Unix: Delete all but N most recent files in a directory

Here’s a handy little command to delete every file in a directory except for the N most recent files. It is helpful for including in a log rotation or db backup script.

find /path/to/files/ -maxdepth 1 -type -f -name '*' -print0 | xargs -r0 ls -t | tail -n +5 | tr '\n' '\0' | xargs -r0 rm

Breaking down and explaining each section of the command, we have:

find /path/to/files/ -maxdepth 1 -type -f -name '*' -print0

This will list all files in the specified directory. The reason we use ‘find’ rather than ‘ls’ is because we need the full path of the files when later passing the argument list to the ‘rm’ command. We specify a ‘maxdepth’ so we only search within the current directory. We also specify a ‘type’ of ‘f’ so that we only find files and not other items like directories, sockets, or symbolic links. It’s probably best not to use ‘*’ as your ‘find’ expression, as it could be dangerous if you accidentally point it to the wrong directory. Use something like ‘*.sql.gz’ or ‘*.log’ or whatever suits you. Also note that we are using ‘-print0’ so that the subsequent commands will be able to handle spaces and other special characters in filenames (see http://en.wikipedia.org/wiki/Xargs#The_separator_problem)

xargs -r0 ls -t

This will sort the list returned by the ‘find’ command in descending order by timestamp (newest to oldest). The ‘-r’ parameter instructs xargs not to run of no files are found by the first ‘find’ command. The ‘-0’ parameter gets around the separator problem described in the previous step.

tail -n +5

This will filter the list to only show from the 5th line onward. So if you want to keep the 10 most recent files, use +10 as your argument.

tr '\n' '\0'

This is similar to using ‘-print0’ with the ‘find’ command above. We need to clean up the output so that the subsequent xargs command can handle potential spaces in the filenames. So we use the ‘tr’ command to translate newlines to the null character.

xargs -r0 rm

Finally, this command will delete the files returned by the combination of the previous commands.

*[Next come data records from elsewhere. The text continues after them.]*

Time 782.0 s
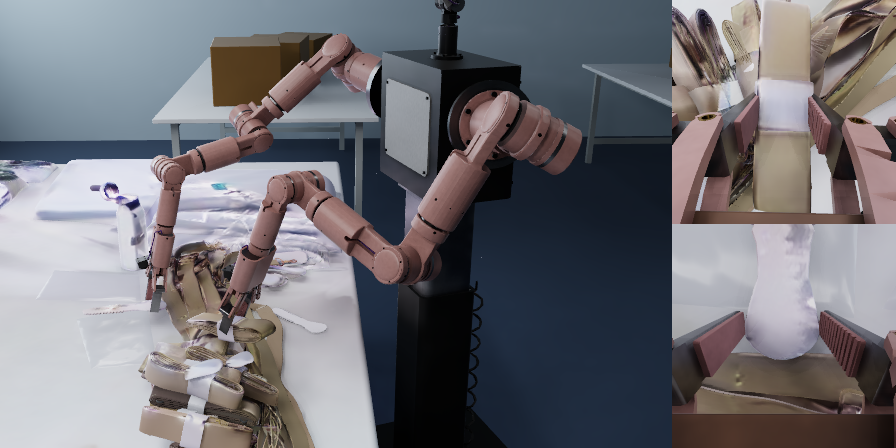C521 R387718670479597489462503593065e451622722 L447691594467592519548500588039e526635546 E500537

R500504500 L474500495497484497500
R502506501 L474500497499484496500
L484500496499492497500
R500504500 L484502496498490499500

2 responses to “Unix: Delete all but N most recent files in a directory”

  1. Ole Tange says:

    Your use of xargs is dangerous because of the separator problem http://nd.gd/0t Consider using GNU Parallel instead http://nd.gd/0s

  2. Thanks for your feedback Ole. I have modified the post to reflect improved commands based on your feedback. Your GNU Parallel project looks interesting, but I am trying to solve my problem without having to rely on 3rd party tools or libraries.